The process became known as the Champagne Method. This phrase is now banned because Champagne can only come from the Champagne region and meanwhile their technique had spread out to many other wine regions. You’ll find it used in German Sekt, Spanish Cava, French Crémant, Italian Franciacorta and many sparkling wines made in the “new world”. Instead, it is now called the Traditional Method, a.k.a. Méthode Tradionelle, Metodo Classico, and Mètode Tradicional.

Despite the complexity and expense of this method,  it remains state-of-the-art and is used with the highest quality base wines to make the best sparklers with the finest bubbles. The process transforms how the wine tastes and such wines are capable of further ageing. There have been many technological advancements in all the steps in the process, but despite this, it remains time-consuming and costly.

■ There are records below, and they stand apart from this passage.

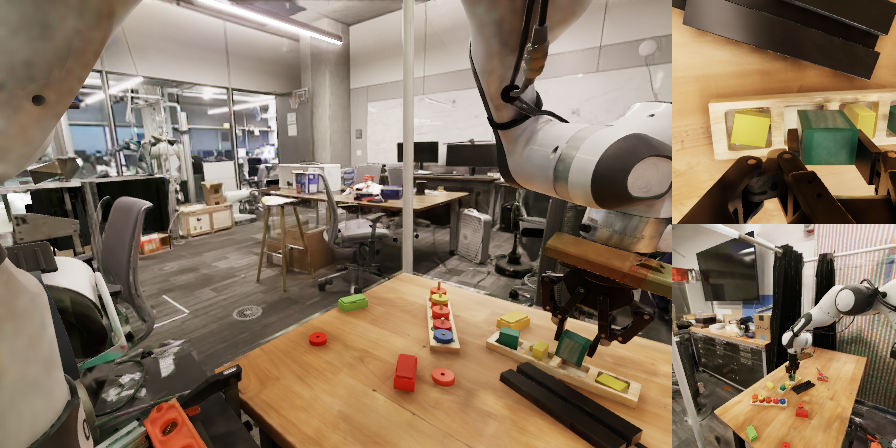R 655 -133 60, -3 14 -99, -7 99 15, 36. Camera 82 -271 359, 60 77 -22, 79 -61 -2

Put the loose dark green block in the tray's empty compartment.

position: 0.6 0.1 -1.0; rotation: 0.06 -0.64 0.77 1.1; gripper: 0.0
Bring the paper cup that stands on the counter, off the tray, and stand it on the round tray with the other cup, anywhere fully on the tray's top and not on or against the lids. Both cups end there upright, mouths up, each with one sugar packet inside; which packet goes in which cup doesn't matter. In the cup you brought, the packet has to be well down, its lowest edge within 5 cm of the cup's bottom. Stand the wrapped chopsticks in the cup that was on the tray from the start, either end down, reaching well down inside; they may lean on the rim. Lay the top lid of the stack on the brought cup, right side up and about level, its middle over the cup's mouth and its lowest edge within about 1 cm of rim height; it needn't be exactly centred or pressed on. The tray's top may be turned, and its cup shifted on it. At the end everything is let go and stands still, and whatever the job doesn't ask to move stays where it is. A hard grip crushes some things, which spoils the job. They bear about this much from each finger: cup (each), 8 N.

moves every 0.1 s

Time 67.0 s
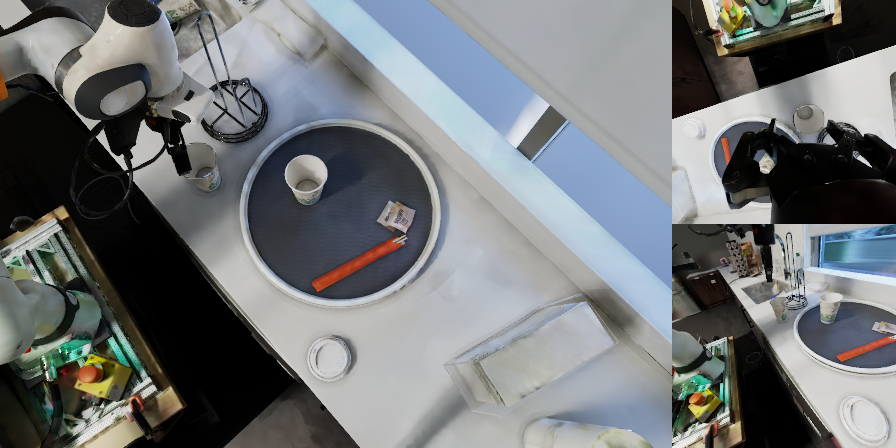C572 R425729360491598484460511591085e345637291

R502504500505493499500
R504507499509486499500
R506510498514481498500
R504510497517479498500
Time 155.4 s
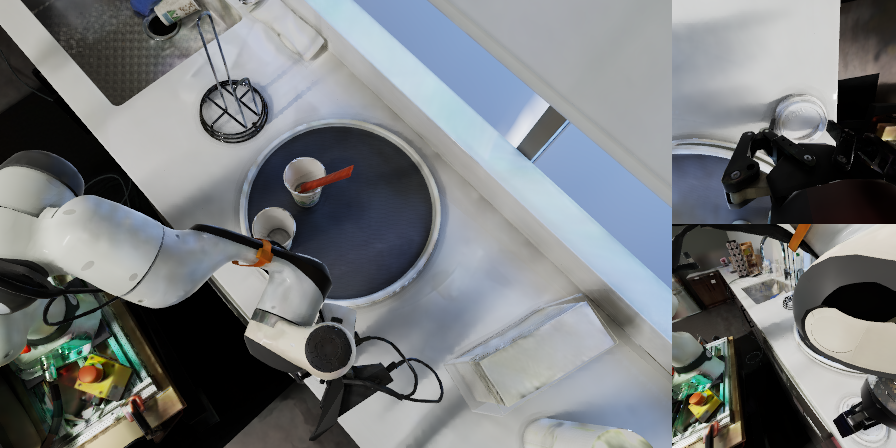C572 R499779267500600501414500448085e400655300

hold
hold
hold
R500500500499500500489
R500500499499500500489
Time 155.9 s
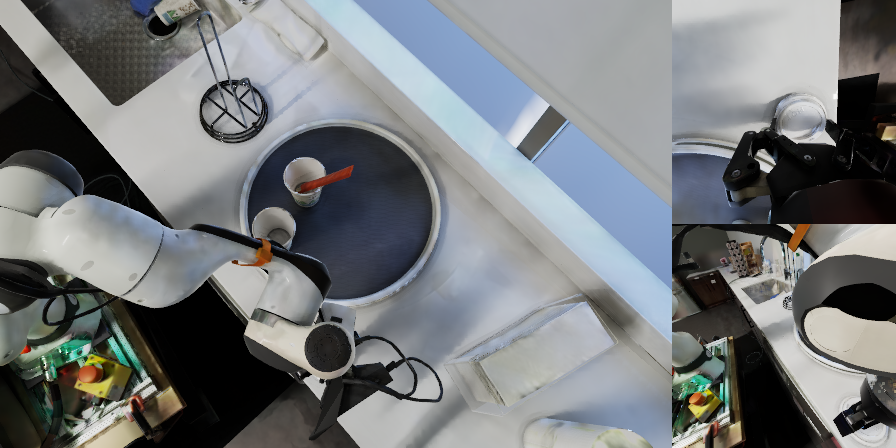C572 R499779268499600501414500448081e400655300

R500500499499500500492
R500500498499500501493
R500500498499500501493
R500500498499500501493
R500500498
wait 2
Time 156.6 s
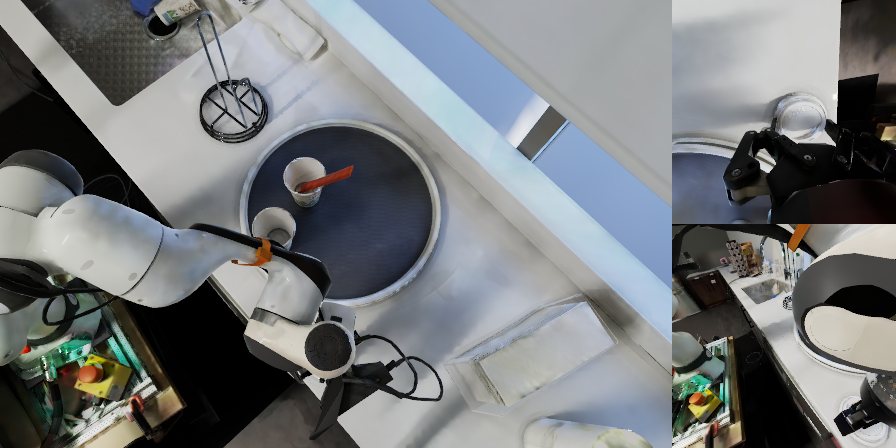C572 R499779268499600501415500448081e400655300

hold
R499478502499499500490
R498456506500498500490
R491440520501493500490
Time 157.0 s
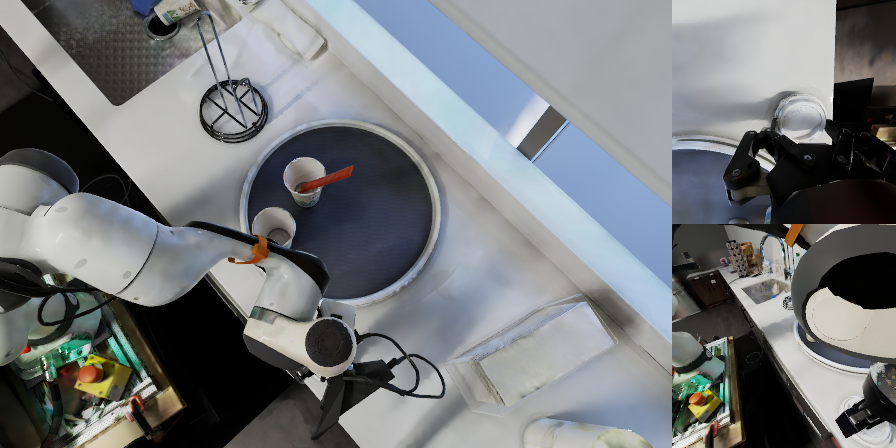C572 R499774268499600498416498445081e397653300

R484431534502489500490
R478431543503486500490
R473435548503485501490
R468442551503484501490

Some wineries use a hybrid form of this process, called either transfer process or bottle fermentation.  The wine still undergoes its second fermentation in the bottle, but the spent yeast is removed by decanting into a pressure vessel and then transferring the filtered wine to a different new bottle. Riddling is eliminated and reduces costs, but the trade-off is a loss of finesse.

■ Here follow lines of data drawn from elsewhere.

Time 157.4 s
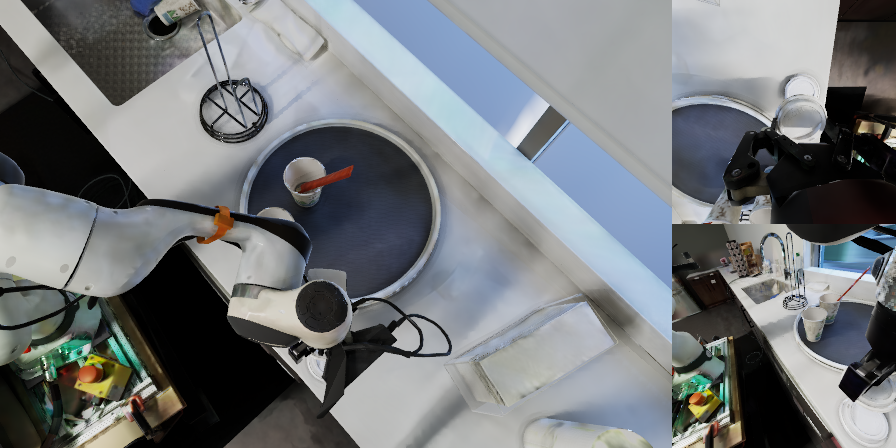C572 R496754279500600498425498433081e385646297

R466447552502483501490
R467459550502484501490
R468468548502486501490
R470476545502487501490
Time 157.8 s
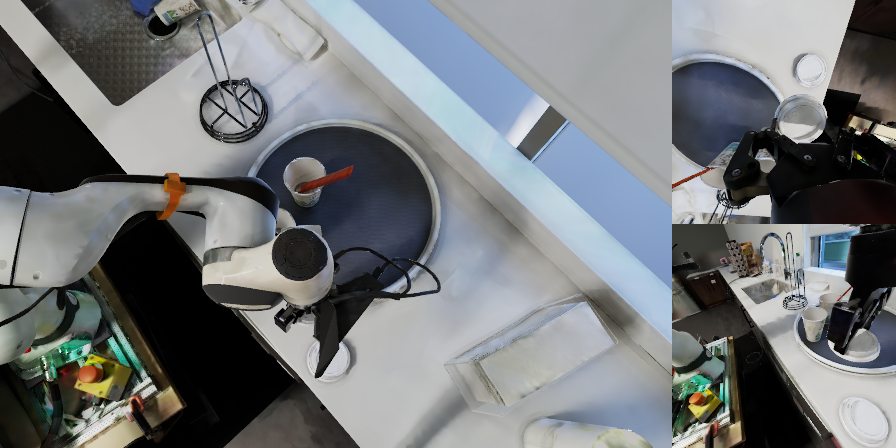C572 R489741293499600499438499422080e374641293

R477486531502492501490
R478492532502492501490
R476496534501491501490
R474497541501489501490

In the 20th Century, other ways were found to lower the cost and time involved in making bubbles using technology. Enter Frenchman Eugéne Charmat. He developed a process that had been patented some years earlier in Italy. He replaced fermentation in the bottle with a closed pressure tank called an autoclave. Production could now be scaled up in a cheaper and more efficient way. The downside was that because an autoclave has a large volume of wine sitting on the yeast lees, yeast flavours are minimal. However, many grape varieties are more suitable for fruit flavours, so this isn’t an issue. It’s about matching the grape variety used for the still base wine to the sparkling method employed.

This Charmat (or Cuve close) method was taken up with enthusiasm where the aim is to make light, fruity fizz for early drinking. For example, Spain uses it to make some forms of Cava. In Italy, grape varieties such as Muscat (for Asti Spumante) and Glera (for Prosecco) are ideal for this method.

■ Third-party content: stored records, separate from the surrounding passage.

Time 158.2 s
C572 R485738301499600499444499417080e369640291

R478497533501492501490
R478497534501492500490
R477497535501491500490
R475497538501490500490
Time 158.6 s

There are two other ways to make fizz. Avoid both if you enjoy wine!

The so-called Continuous Process was invented by the Soviets to slake Russian thirst. Still base wines are pumped through a series of five huge industrial tanks under pressure, with sugar and yeast added on the way. Crude filters eliminate the lees at the end. The whole process is volume driven, takes three to four weeks, is cheap and tastes ghastly. Some German and Portuguese bulk wineries employ this method to make large quantities of basic cheap fizz. That has tarnished their sparkling wine reputations even though they also make superior fizz by using the Traditional Method.

Finally, why not just use carbonation in the same way as Coke, Pepsi or Fanta? Referred to in France as “Le Pump Bicyclette,” this, as anyone that has ever owned a SodaStream knows, is cheap. However it but produces froth rather than bubble streams and goes flat quickly. Carbonation is usually for the poorest base wines, so beware of such cheap and miserable fare.

The method used to make sparkling wine has a huge influence on the quality and style of the wine as well as the price paid. The history and techniques of sparkling wine are fascinating too. What is important is which method best suits the grape variety and the quality of the base wines used.